3. Exploratory Analysis

We review if the Energy Score changes depending on type of the houses and their sizes, Specifically, we found that multifamily houses and midsize buildings tend to have a lower energy score compared to other types and sizes of buildings.

clean_ny <- clean_ny %>%
  mutate(type = if_else(type %in% c("Multifamily Housing"), 
                                    "Multifamily Housing",
                      if_else(type %in% c("K-12 School"), "K-12 School",
                              if_else(type %in% c("Office"), "Office", 
                              "Others"))))   %>% 
  mutate(area = case_when(
    area <= 50000 ~ "midsize",
    area > 50000 & area <= 500000 ~ "large",
    area > 500000 ~ "very large",
  )) %>% mutate(area=as.factor(area))

clean_ny %>% ggplot(aes(type, energy_score)) + 
  geom_boxplot(fill="#336699") +
  labs(title= "Buildings by type", y="Energy Score", x="") +
  theme_classic()

type_buildings

clean_ny %>% ggplot(aes(area, energy_score)) + 
  geom_boxplot(fill="#336699") +
  labs(title= "Buildings by size",  y="Energy Score", x="") +
  theme_classic()

size_buildings

Removing outliers

The boxplots depicted below indicate the presence of numerous outliers in the majority of variables.
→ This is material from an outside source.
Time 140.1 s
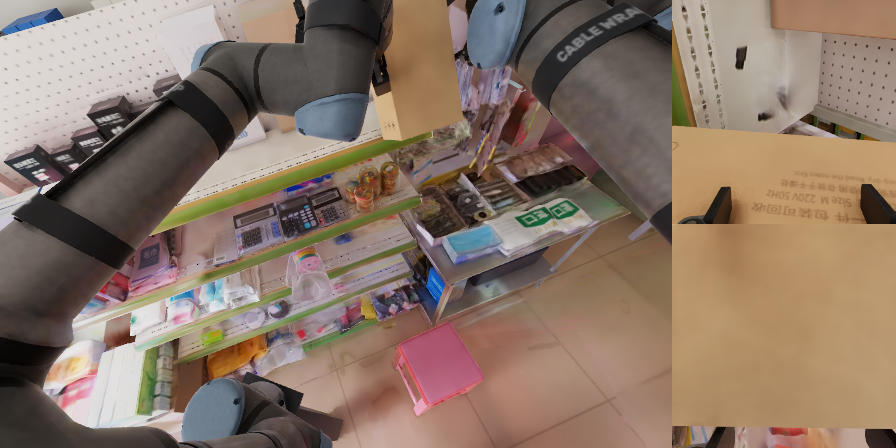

To address this, we utilize the Interquartile Range Rule and remove the outliers from the dataset.


boxplot(clean_ny$occupancy_pa, xlab="Occupancy per m2", col="lightblue")
boxplot(clean_ny$eui, xlab="Energy Use Intensity", col="lightblue")
boxplot(clean_ny$ghg_emissions_pa, xlab="GHG Emissions per m2", col="lightblue")
boxplot(clean_ny$fueloil_use_pa, xlab="Fuel Oil Use per m2", col="lightblue")
boxplot(clean_ny$gas_use_pa, xlab="Gas Use per m2", col="lightblue")
boxplot(clean_ny$electricity_useGP_pa, xlab="Electricity Use - GP per m2", col="lightblue")
boxplot(clean_ny$renewables_use_pa, xlab="Renewable Energy Use per m2", col="lightblue")
boxplot(clean_ny$wui, xlab="Water Use Intensity per m2", col="lightblue")

boxplots

detect_outliers = function(x){
  q1 = quantile(x, probs=.25)
  q3 = quantile(x, probs=.75)
  iqr = q3-q1
  x > (q3 + (iqr*1.5)) | x < (q1-(iqr*1.5) )
}

rmv_outliers = function(dataframe, columns=names(dataframe)) {
    for (col in columns) {
        dataframe <- dataframe[!detect_outliers(dataframe[[col]]), ]
    }
    dataframe
}

buildings_clean = rmv_outliers(clean_ny, c("occupancy_pa", "eui",
          "fueloil_use_pa","gas_use_pa","electricity_useGP_pa",
          "renewables_use_pa","ghg_emissions_pa","wui" ))
# Select continuous variables
ny_buildings = buildings_clean %>% select(!c(Property.Id,type, Latitude, 
Longitude, area))
plot_scatterplot(ny_buildings, by="eui")

scatterplot

Correlations

The analysis of the correlations reveals that most of our predictors are negatively correlated with the energy score, suggesting as hypothesis that higher resource consumption is associated with lower energy efficiency. We also detected multicollinearity between the variables of renewable energy use and electricity use from the grid. These variables measure similar characteristics in terms of energy consumption and have a perfect correlation, leading us to discard the renewable energy variable.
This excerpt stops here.